Nous assistons à une bataille
idéologique doublée d’un enjeu électoral. Les Républicains et surtout son aile
ultra conservatrice le Tea Party croient à la fameuse courbe Laffer selon
laquelle les réductions d’impôts élargissent l’assiette fiscale et par-là même
les recettes. A contrario plus d’impôt tue l’impôt. Cet argument appliqué par
les Républicains depuis R. Reagan n’a fait qu’engendrer un endettement excessif
et un surcroît de spéculation sur les
marchés financiers. Il est évident que les surplus d’épargne des plus riches,
ne sont pas orientés vers la consommation mais plutôt vers les placements
financiers.
A l’opposé une compression brutale des dépenses publiques et/ou une
forte imposition des classes moyennes et des plus défavorisés, par des taxes
directes ou indirectes, tendent à réduire la consommation et les débouchés des
entreprises.
Les Républicains soutenus par les
Lobbys de l’industrie d’armement sont convaincus que les États-Unis doivent
s’imposer par la force.
En matière d’impôts, ils défendent
leur électorat aisé et/ou réticent à la solidarité avec les plus démunis.

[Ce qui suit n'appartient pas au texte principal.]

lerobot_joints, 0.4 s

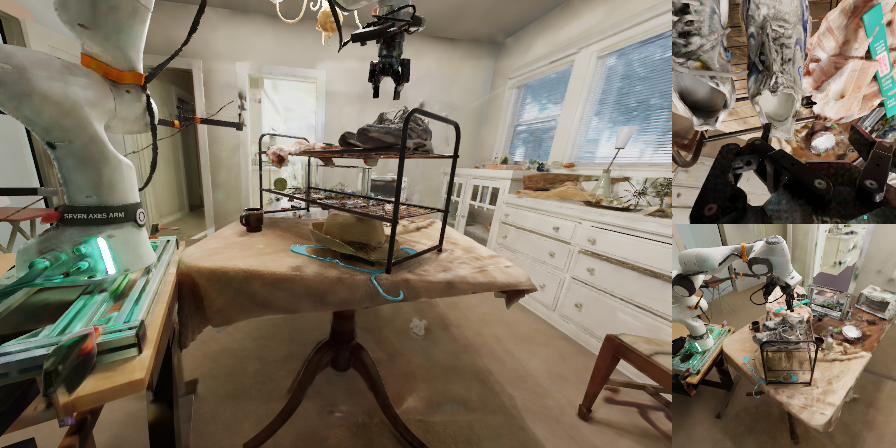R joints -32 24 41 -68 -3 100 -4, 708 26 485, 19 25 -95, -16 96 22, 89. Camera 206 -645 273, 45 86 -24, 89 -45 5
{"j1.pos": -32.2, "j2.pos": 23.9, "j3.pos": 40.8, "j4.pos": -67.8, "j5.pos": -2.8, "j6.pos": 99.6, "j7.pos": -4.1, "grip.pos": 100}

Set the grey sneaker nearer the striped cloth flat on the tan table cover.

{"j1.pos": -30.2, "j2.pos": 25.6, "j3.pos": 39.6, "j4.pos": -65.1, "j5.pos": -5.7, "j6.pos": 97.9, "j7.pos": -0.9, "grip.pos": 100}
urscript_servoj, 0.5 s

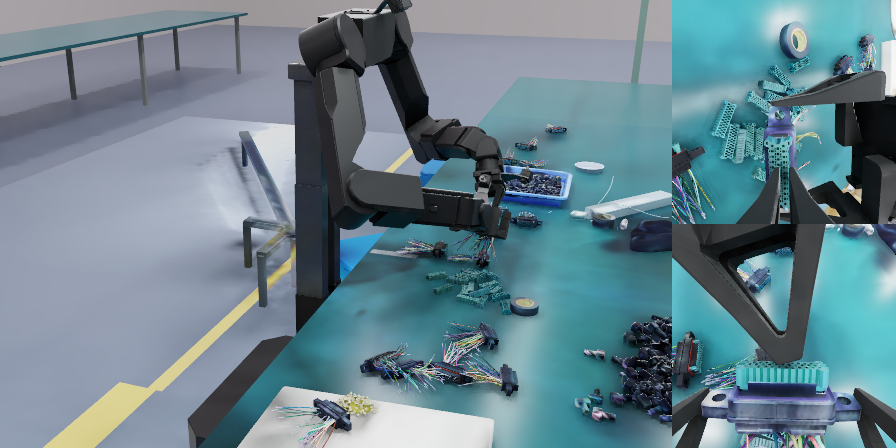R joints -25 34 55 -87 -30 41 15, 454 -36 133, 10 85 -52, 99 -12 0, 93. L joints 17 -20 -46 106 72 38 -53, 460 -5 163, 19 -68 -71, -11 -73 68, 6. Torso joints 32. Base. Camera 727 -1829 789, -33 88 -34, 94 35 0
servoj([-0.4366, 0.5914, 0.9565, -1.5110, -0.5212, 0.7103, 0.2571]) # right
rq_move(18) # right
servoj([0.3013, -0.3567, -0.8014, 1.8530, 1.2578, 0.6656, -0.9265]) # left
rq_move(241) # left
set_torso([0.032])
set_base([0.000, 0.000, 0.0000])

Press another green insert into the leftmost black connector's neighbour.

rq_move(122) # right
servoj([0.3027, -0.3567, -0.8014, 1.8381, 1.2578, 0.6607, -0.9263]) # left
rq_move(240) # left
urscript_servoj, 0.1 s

Cela pose le problème du code électoral américain qui autorise les donations des grandes sociétés, sans limites aux candidats et aux partis politiques. Le modèle français qui plafonne les dons au profit d'un parti ou au profit de candidats parait plus sain. Les dépenses électorales aux États-Unis sont aussi un piège pour les candidats qui doivent subir les pressions de leurs financeurs une fois élus.
Le
recours à la monétisation de la dette, que j’ai dénoncé dans mes publications a
des limites, que la réunion du comité de la politique
monétaire de la Fed FOMC (Federal Open Market Committee) en date du 3 janvier 2013, n’a pas manqué de
soulever.
Les programmes de rachat des bons du Trésor américain et des
actifs adossés aux créances hypothécaires au rythme de $85 milliards par mois
ne font pas l’unanimité parmi ses membres. Certains souhaitent l'arrêt de ces
programmes avant la fin de l'année 2013, d’autres voudraient tout arrêter
immédiatement. Mais officiellement cet assouplissement quantitatif se
poursuivra jusqu'à l'amélioration sensible du marché de l'emploi aux
États-Unis.
Jusqu’à présent, les trois assouplissements monétaires dénommés QE
(quantitative easing), qui consistent à faire tourner la planche à billets, ont
plus dopé la spéculation sur les marchés financiers et les produits dérivés et
les actifs à terme des matières premières, que stimuler l’économie réelle. De
la même façon qu’on ne peut pas faire boire un âne qui n’a pas soif, les
américains ne vont pas investir dans l’immobilier et les produits finis en
raison d’abondantes liquidités.
Les débats budgétaires et les divergences entre Républicains et B.
Obama ne sont pas de nature à créer la confiance parmi les consommateurs et les
investisseurs.
A Washington toutes les forces politiques ont dans le viseur les
élections de mi-mandat de 2014, qui pourraient faire basculer la majorité dans
un sens ou dans un autre.
Il faut s’attendre
à une année 2013 des plus difficiles, avec une instabilité politique doublée de
doutes sur l’avenir des États-Unis.
La proposition de faire émettre une pièce de platine d'un montant égal à 1.000 milliards de dollars par le Trésor qui le déposera sur le compte du gouvernement fédéral auprès de la banque centrale, permettrait de créditer automatiquement l’administration. Ainsi les dépenses publiques seraient assurées et les factures réglées, même en cas de désaccord sur le relèvement du plafond de la dette.
Si les lois restreignent l'émission
d'argent ou d’or par l’exécutif, rien ne l’empêche d'émettre du platine.
Cette astuce permet à mon
sens de faire pression sur les Républicains et de donner des marges de manœuvre aux
Démocrates dans les négociations qui s’annoncent difficiles. Cependant les tribunaux américains risquent d’interpréter
cette exception comme un artifice pour contourner la volonté du Congrès. En
outre cela porterait un coup dur à la crédibilité financière des États-Unis.
Après avoir été accusé d’inonder la planète de billets, voici l’Oncle Sam qui serait
vilipendé d’avoir utilisé une pièce de platine. Cela friserait le ridicule !
Enfin, il est curieux de constater que ceux qui applaudissent les relèvements d’impôts sur les riches américains crient à la spoliation dès que l’on touche aux patrimoines des plus aisés en France.